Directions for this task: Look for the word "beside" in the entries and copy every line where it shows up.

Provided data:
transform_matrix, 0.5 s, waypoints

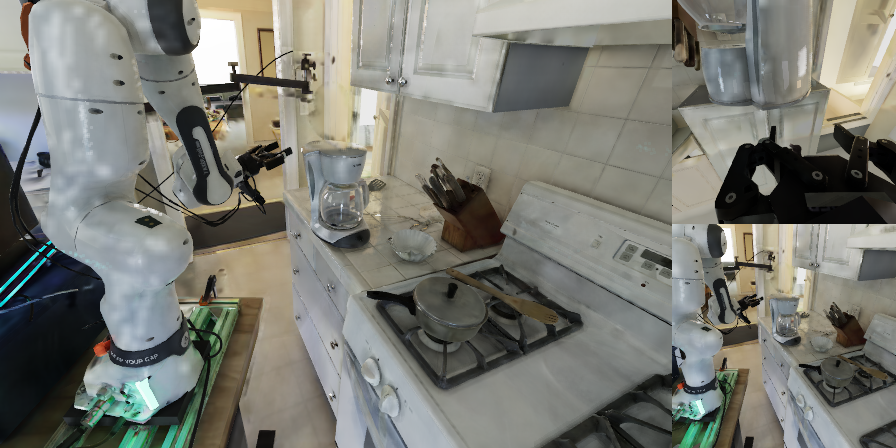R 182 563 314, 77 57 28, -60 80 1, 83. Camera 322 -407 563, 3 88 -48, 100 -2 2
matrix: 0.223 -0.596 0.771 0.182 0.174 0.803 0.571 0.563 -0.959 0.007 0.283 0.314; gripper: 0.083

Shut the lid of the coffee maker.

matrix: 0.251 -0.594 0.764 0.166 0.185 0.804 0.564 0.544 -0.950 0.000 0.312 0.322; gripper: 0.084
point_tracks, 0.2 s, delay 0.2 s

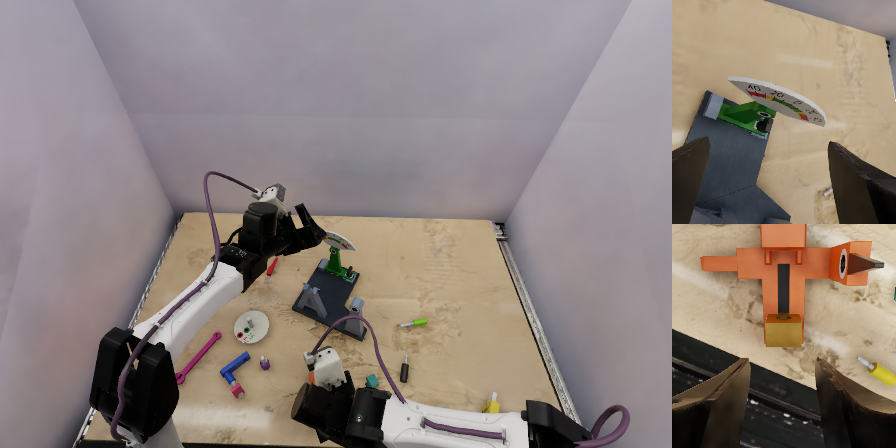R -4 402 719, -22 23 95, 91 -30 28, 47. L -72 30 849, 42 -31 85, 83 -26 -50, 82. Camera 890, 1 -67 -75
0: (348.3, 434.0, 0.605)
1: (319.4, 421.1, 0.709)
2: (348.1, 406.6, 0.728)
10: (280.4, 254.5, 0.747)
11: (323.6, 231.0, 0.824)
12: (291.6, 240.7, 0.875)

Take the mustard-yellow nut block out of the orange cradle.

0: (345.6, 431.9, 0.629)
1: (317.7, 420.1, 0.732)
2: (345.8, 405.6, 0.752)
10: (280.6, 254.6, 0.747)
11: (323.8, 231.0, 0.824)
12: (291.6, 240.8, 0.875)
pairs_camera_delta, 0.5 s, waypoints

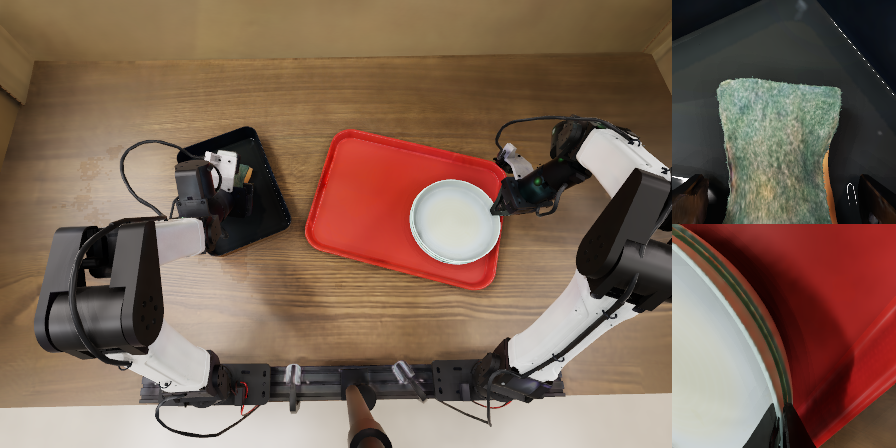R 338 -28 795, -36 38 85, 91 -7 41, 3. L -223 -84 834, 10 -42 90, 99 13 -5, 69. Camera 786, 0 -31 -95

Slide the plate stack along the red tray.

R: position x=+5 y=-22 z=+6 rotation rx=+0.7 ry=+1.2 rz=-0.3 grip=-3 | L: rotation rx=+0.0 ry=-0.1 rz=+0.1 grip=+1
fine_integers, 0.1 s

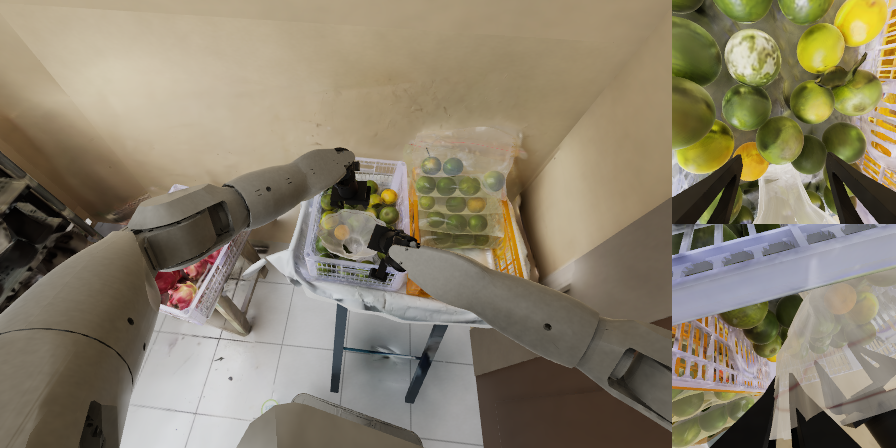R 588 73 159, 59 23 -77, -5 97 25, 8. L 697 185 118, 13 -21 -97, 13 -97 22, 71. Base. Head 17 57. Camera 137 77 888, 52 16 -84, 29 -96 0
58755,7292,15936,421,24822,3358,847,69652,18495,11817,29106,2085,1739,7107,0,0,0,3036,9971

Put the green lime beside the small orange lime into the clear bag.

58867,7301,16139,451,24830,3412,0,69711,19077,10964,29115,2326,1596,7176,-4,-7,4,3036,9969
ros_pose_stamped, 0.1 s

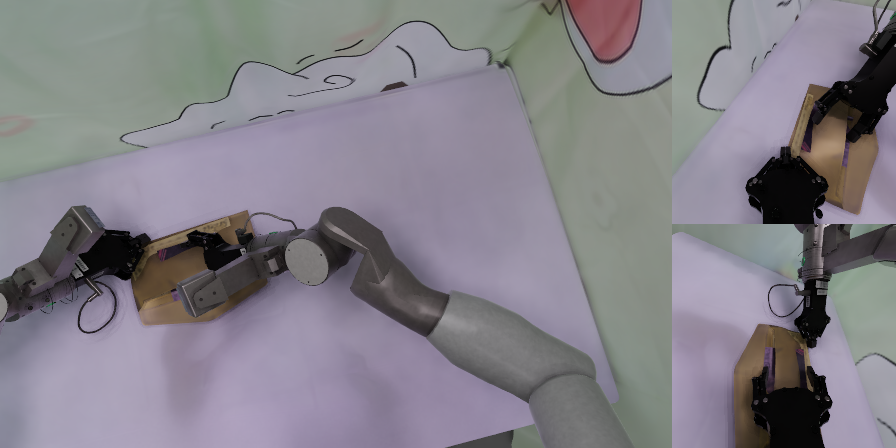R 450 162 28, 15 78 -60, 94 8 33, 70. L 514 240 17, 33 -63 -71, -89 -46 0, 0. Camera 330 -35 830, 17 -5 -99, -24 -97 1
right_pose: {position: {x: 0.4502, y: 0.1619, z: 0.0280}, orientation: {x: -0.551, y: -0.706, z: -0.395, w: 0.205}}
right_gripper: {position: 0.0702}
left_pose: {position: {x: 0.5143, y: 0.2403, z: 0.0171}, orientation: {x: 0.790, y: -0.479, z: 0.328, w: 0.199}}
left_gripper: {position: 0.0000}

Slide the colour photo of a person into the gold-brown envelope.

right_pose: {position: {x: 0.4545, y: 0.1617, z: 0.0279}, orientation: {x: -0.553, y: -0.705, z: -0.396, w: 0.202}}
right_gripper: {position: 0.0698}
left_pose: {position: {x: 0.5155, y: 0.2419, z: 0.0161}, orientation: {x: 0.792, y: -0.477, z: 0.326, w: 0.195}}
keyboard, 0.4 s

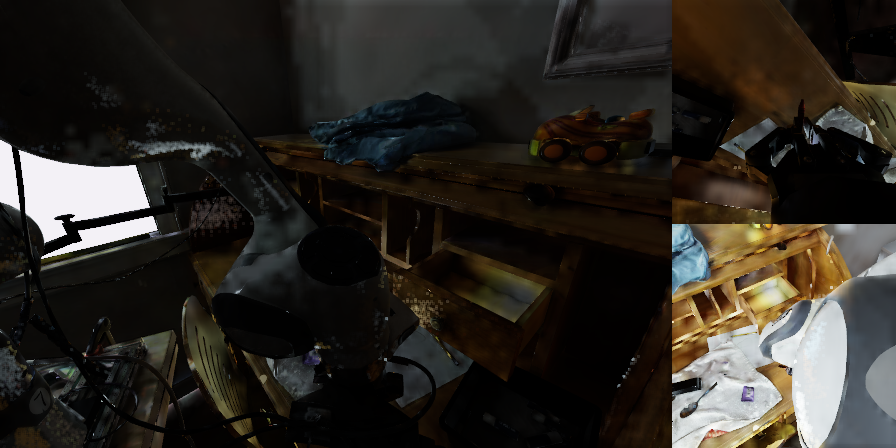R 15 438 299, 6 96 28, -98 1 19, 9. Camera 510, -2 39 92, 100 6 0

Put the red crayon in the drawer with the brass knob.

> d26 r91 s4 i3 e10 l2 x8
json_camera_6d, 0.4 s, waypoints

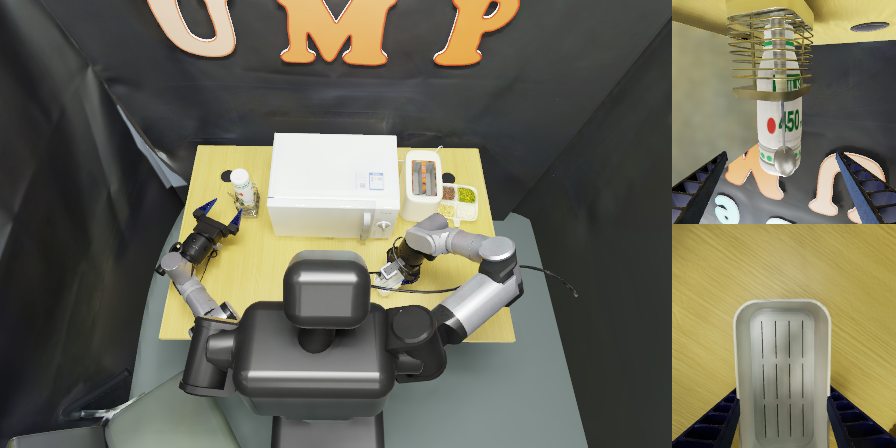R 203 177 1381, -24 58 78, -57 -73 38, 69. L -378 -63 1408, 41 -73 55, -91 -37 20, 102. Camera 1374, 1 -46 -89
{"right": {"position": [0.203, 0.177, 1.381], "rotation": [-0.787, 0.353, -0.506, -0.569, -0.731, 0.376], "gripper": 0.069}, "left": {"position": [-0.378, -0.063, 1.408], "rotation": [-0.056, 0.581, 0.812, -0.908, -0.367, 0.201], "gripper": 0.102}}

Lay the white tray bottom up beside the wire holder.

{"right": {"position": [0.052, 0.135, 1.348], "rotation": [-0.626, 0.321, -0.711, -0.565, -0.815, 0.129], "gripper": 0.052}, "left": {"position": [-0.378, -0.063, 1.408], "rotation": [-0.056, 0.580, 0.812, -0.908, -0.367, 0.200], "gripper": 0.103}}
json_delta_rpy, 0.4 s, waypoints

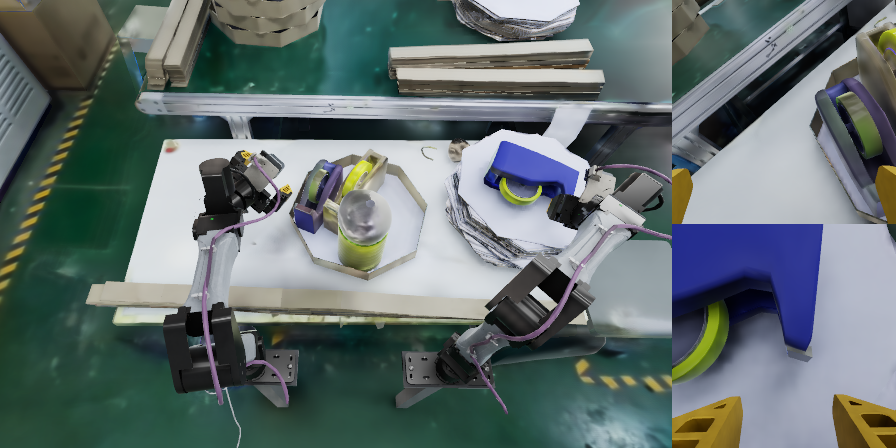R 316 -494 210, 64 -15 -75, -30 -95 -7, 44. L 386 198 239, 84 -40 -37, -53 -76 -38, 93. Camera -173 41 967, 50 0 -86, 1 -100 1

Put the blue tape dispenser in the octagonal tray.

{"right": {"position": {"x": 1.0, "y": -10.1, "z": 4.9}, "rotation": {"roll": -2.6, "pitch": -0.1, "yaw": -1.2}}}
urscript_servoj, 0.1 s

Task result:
Put the green lime beside the small orange lime into the clear bag.
Lay the white tray bottom up beside the wire holder.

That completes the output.